NeuroBench / neurobench

Benchmark harness and baseline results for the NeuroBench algorithm track.
https://neurobench.readthedocs.io
Apache License 2.0
46 stars 11 forks source link

Memory leak in `Benchmark`? class #197

Closed V0XNIHILI closed 3 months ago

V0XNIHILI commented 3 months ago

When calling test(...) two times in a row (in this case during MSWC FSCIL pre-training): https://github.com/NeuroBench/neurobench/blob/50d855cbd5b361699f48038443a7a5397f5ca855/neurobench/examples/mswc_fscil/mswc_fscil.py#L145 https://github.com/NeuroBench/neurobench/blob/50d855cbd5b361699f48038443a7a5397f5ca855/neurobench/examples/mswc_fscil/mswc_fscil.py#L146

Memory usage increases very significantly during the execution of the second test(...): image (second test(...) starting at ~7s mark)

And causes the GPU to run out of memory: image (at ~1 second)

Which causes the script to fail. This is the test(...) function:

image

It seems (but still not 1000% confirmed) that that either the Benchmark initialization or the .run() call causes a memory leak when being used for the second time. I suspect this because when I do a manual loop through the dataloader to compute the accuracy, this sudden increase in memory usage doesn't occur.

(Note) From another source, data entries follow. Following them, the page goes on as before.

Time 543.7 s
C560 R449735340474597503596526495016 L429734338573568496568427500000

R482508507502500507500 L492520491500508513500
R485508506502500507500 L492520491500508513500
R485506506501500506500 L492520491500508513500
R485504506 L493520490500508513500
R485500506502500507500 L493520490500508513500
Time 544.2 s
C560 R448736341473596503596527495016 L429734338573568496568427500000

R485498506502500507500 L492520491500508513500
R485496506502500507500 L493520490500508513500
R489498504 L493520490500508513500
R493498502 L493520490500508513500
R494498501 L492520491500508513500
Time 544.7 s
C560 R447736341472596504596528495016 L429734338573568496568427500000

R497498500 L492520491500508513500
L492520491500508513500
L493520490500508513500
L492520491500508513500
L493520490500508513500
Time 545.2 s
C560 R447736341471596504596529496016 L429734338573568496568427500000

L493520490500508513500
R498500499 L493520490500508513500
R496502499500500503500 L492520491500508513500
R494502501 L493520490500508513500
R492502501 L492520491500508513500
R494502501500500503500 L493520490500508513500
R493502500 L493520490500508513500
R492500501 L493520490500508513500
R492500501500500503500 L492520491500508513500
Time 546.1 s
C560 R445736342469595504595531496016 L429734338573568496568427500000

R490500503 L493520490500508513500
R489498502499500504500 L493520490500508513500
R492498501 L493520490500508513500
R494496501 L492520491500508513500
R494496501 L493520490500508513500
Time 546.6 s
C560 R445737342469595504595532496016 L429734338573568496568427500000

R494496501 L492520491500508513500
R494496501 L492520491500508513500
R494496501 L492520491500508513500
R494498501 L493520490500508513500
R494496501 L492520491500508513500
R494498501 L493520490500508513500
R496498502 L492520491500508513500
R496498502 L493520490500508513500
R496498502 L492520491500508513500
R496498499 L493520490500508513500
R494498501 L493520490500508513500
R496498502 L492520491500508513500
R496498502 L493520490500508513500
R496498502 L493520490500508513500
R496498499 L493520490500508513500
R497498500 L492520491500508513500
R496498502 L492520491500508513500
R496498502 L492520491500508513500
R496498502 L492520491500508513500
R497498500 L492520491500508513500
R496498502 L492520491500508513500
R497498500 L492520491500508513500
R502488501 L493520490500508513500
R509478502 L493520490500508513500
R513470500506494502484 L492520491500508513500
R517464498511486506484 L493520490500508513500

Note: the same behavior is present when running this code on a CPU only.

jasonlyik commented 3 months ago

@Maxtimer97 and I definitely ran into this issue before and I believe that we solved it somehow. I think the issue is that hooks are being attached to the network but they are never cleared.

Are you running the dev version of neurobench @V0XNIHILI? Or which version of the package?

jasonlyik commented 3 months ago

Ok yeah, after looking into it a little I did fix this problem in this commit which is in main: de4ad1930fc705efc4628ad1ac1c57837dbb467d

But I haven't yet updated the pip package to include this fix. For now, I guess the way around this error is to use poetry run python to make sure to use a local version of the harness rather than the package.

We're figuring out automated deployment, after which these types of issues shouldn't come up

V0XNIHILI commented 3 months ago

Just the version downloaded via pip indeed!

jasonlyik commented 2 months ago

I updated the pypi package to 1.0.3 which includes this bugfix, so should be all good to run through the library instead of poetry at this point!